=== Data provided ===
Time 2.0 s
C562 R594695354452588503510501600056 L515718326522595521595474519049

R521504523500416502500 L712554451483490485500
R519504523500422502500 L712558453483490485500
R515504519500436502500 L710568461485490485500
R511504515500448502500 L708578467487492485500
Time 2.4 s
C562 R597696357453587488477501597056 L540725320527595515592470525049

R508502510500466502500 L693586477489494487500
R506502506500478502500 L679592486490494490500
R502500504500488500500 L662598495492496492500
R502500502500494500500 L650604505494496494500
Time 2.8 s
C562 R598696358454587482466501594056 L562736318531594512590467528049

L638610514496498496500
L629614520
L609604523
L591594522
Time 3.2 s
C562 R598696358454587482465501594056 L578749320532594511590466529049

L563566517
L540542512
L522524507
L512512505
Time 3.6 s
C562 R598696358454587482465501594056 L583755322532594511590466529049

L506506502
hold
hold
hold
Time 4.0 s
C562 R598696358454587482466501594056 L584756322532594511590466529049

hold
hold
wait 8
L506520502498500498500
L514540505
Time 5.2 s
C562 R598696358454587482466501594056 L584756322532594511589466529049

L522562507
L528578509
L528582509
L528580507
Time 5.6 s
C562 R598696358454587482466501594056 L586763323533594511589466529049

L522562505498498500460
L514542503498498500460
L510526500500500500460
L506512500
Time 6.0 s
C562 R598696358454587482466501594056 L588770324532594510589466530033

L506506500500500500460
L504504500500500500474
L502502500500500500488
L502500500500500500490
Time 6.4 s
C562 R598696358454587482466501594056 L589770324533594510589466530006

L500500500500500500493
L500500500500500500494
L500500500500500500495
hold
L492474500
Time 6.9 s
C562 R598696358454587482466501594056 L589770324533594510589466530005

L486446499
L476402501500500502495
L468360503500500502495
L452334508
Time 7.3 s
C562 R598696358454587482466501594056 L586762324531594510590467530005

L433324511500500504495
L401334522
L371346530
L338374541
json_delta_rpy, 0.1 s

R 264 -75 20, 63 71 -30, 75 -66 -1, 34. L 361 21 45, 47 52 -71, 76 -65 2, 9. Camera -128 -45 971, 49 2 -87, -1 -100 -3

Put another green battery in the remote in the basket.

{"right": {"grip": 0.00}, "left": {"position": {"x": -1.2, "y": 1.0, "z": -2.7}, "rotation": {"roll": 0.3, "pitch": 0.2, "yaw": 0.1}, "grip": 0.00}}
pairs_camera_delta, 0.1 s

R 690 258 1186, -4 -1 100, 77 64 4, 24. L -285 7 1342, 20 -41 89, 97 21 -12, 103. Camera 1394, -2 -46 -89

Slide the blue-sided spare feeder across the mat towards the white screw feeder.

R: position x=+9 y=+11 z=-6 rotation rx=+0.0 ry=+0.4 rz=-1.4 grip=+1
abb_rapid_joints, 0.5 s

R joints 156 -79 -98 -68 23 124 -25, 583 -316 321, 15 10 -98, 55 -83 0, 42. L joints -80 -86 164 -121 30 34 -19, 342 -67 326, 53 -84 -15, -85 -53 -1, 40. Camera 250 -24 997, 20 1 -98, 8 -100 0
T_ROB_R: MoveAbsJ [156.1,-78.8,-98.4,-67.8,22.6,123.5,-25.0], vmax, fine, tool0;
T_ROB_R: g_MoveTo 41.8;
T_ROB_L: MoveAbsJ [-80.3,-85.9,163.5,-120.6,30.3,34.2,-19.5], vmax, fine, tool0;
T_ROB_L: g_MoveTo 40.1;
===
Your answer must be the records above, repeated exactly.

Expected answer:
Time 2.0 s
C562 R594695354452588503510501600056 L515718326522595521595474519049

R521504523500416502500 L712554451483490485500
R519504523500422502500 L712558453483490485500
R515504519500436502500 L710568461485490485500
R511504515500448502500 L708578467487492485500
Time 2.4 s
C562 R597696357453587488477501597056 L540725320527595515592470525049

R508502510500466502500 L693586477489494487500
R506502506500478502500 L679592486490494490500
R502500504500488500500 L662598495492496492500
R502500502500494500500 L650604505494496494500
Time 2.8 s
C562 R598696358454587482466501594056 L562736318531594512590467528049

L638610514496498496500
L629614520
L609604523
L591594522
Time 3.2 s
C562 R598696358454587482465501594056 L578749320532594511590466529049

L563566517
L540542512
L522524507
L512512505
Time 3.6 s
C562 R598696358454587482465501594056 L583755322532594511590466529049

L506506502
hold
hold
hold
Time 4.0 s
C562 R598696358454587482466501594056 L584756322532594511590466529049

hold
hold
wait 8
L506520502498500498500
L514540505
Time 5.2 s
C562 R598696358454587482466501594056 L584756322532594511589466529049

L522562507
L528578509
L528582509
L528580507
Time 5.6 s
C562 R598696358454587482466501594056 L586763323533594511589466529049

L522562505498498500460
L514542503498498500460
L510526500500500500460
L506512500
Time 6.0 s
C562 R598696358454587482466501594056 L588770324532594510589466530033

L506506500500500500460
L504504500500500500474
L502502500500500500488
L502500500500500500490
Time 6.4 s
C562 R598696358454587482466501594056 L589770324533594510589466530006

L500500500500500500493
L500500500500500500494
L500500500500500500495
hold
L492474500
Time 6.9 s
C562 R598696358454587482466501594056 L589770324533594510589466530005

L486446499
L476402501500500502495
L468360503500500502495
L452334508
Time 7.3 s
C562 R598696358454587482466501594056 L586762324531594510590467530005

L433324511500500504495
L401334522
L371346530
L338374541
json_delta_rpy, 0.1 s

R 264 -75 20, 63 71 -30, 75 -66 -1, 34. L 361 21 45, 47 52 -71, 76 -65 2, 9. Camera -128 -45 971, 49 2 -87, -1 -100 -3

Put another green battery in the remote in the basket.

{"right": {"grip": 0.00}, "left": {"position": {"x": -1.2, "y": 1.0, "z": -2.7}, "rotation": {"roll": 0.3, "pitch": 0.2, "yaw": 0.1}, "grip": 0.00}}
pairs_camera_delta, 0.1 s

R 690 258 1186, -4 -1 100, 77 64 4, 24. L -285 7 1342, 20 -41 89, 97 21 -12, 103. Camera 1394, -2 -46 -89

Slide the blue-sided spare feeder across the mat towards the white screw feeder.

R: position x=+9 y=+11 z=-6 rotation rx=+0.0 ry=+0.4 rz=-1.4 grip=+1
abb_rapid_joints, 0.5 s

R joints 156 -79 -98 -68 23 124 -25, 583 -316 321, 15 10 -98, 55 -83 0, 42. L joints -80 -86 164 -121 30 34 -19, 342 -67 326, 53 -84 -15, -85 -53 -1, 40. Camera 250 -24 997, 20 1 -98, 8 -100 0
T_ROB_R: MoveAbsJ [156.1,-78.8,-98.4,-67.8,22.6,123.5,-25.0], vmax, fine, tool0;
T_ROB_R: g_MoveTo 41.8;
T_ROB_L: MoveAbsJ [-80.3,-85.9,163.5,-120.6,30.3,34.2,-19.5], vmax, fine, tool0;
T_ROB_L: g_MoveTo 40.1;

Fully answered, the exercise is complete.